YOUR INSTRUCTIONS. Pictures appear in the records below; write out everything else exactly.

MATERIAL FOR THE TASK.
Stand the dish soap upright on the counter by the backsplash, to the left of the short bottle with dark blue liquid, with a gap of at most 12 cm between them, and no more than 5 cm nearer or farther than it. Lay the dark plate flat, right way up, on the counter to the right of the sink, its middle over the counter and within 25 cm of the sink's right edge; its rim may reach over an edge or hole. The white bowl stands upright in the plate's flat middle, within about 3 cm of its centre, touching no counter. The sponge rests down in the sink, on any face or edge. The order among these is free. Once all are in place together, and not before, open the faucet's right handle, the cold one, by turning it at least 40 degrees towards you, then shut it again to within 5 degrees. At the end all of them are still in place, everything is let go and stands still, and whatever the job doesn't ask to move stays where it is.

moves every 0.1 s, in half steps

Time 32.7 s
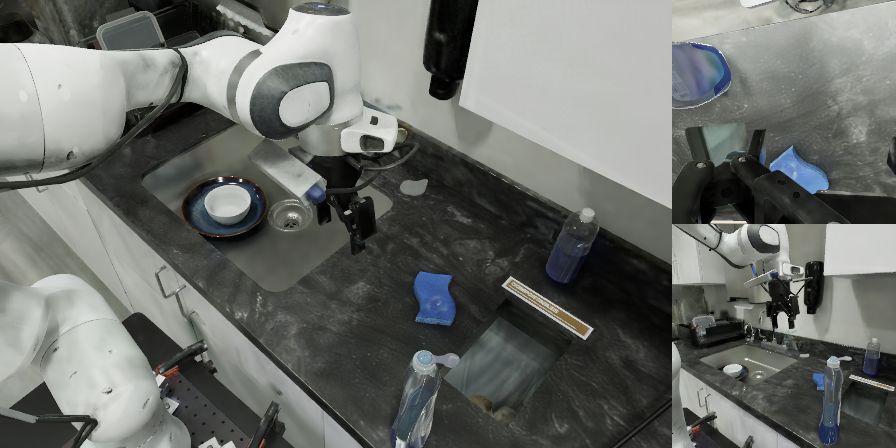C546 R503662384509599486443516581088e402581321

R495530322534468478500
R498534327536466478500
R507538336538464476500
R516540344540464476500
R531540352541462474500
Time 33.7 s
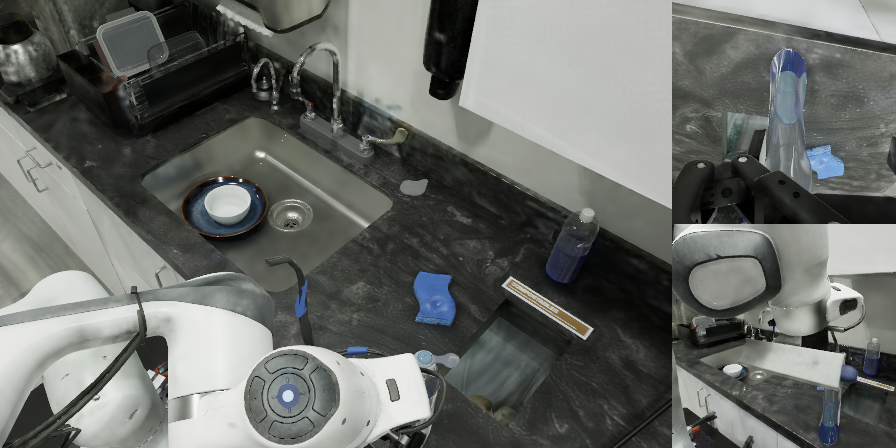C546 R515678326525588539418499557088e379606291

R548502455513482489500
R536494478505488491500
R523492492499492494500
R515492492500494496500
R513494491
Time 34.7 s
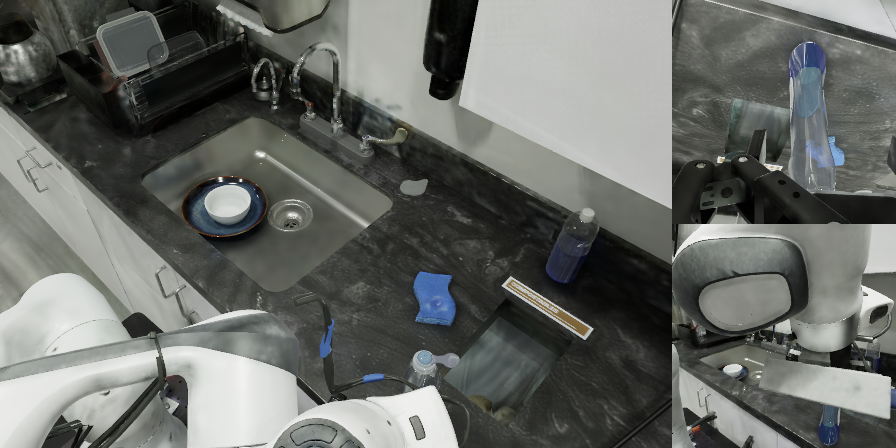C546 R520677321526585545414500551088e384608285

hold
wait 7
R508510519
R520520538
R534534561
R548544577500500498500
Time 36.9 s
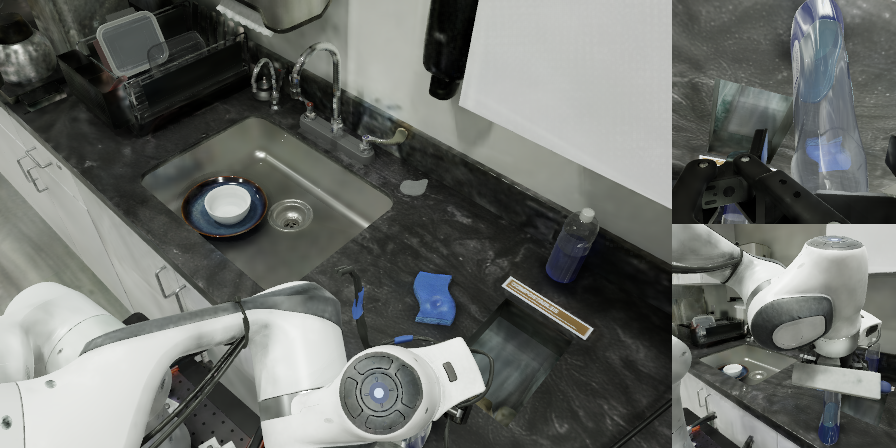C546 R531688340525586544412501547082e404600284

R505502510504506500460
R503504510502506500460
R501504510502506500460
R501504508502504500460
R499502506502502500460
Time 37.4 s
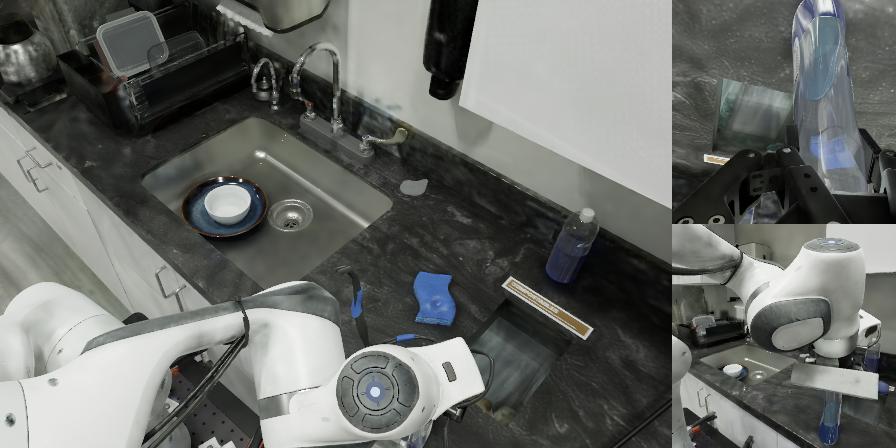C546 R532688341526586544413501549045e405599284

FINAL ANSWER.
Stand the dish soap upright on the counter by the backsplash, to the left of the short bottle with dark blue liquid, with a gap of at most 12 cm between them, and no more than 5 cm nearer or farther than it. Lay the dark plate flat, right way up, on the counter to the right of the sink, its middle over the counter and within 25 cm of the sink's right edge; its rim may reach over an edge or hole. The white bowl stands upright in the plate's flat middle, within about 3 cm of its centre, touching no counter. The sponge rests down in the sink, on any face or edge. The order among these is free. Once all are in place together, and not before, open the faucet's right handle, the cold one, by turning it at least 40 degrees towards you, then shut it again to within 5 degrees. At the end all of them are still in place, everything is let go and stands still, and whatever the job doesn't ask to move stays where it is.

moves every 0.1 s, in half steps

Time 32.7 s
C546 R503662384509599486443516581088e402581321

R495530322534468478500
R498534327536466478500
R507538336538464476500
R516540344540464476500
R531540352541462474500
Time 33.7 s
C546 R515678326525588539418499557088e379606291

R548502455513482489500
R536494478505488491500
R523492492499492494500
R515492492500494496500
R513494491
Time 34.7 s
C546 R520677321526585545414500551088e384608285

hold
wait 7
R508510519
R520520538
R534534561
R548544577500500498500
Time 36.9 s
C546 R531688340525586544412501547082e404600284

R505502510504506500460
R503504510502506500460
R501504510502506500460
R501504508502504500460
R499502506502502500460
Time 37.4 s
C546 R532688341526586544413501549045e405599284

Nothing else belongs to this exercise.